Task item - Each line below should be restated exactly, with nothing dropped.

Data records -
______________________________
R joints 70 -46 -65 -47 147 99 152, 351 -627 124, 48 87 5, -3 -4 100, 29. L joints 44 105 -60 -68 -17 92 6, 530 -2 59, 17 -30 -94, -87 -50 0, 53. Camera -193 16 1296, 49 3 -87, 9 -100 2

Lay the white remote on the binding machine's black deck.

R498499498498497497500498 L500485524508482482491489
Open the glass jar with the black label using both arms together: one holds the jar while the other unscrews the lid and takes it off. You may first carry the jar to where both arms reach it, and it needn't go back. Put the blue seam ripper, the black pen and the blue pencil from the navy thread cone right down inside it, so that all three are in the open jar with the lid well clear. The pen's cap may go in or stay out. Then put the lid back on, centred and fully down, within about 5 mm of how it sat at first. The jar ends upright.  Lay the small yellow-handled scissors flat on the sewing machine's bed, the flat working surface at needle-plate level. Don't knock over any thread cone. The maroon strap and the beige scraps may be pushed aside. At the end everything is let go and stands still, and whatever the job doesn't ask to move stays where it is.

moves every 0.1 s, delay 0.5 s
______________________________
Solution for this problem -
R joints 70 -46 -65 -47 147 99 152, 351 -627 124, 48 87 5, -3 -4 100, 29. L joints 44 105 -60 -68 -17 92 6, 530 -2 59, 17 -30 -94, -87 -50 0, 53. Camera -193 16 1296, 49 3 -87, 9 -100 2

Lay the white remote on the binding machine's black deck.

R498499498498497497500498 L500485524508482482491489
Open the glass jar with the black label using both arms together: one holds the jar while the other unscrews the lid and takes it off. You may first carry the jar to where both arms reach it, and it needn't go back. Put the blue seam ripper, the black pen and the blue pencil from the navy thread cone right down inside it, so that all three are in the open jar with the lid well clear. The pen's cap may go in or stay out. Then put the lid back on, centred and fully down, within about 5 mm of how it sat at first. The jar ends upright.  Lay the small yellow-handled scissors flat on the sewing machine's bed, the flat working surface at needle-plate level. Don't knock over any thread cone. The maroon strap and the beige scraps may be pushed aside. At the end everything is let go and stands still, and whatever the job doesn't ask to move stays where it is.

moves every 0.1 s, delay 0.5 s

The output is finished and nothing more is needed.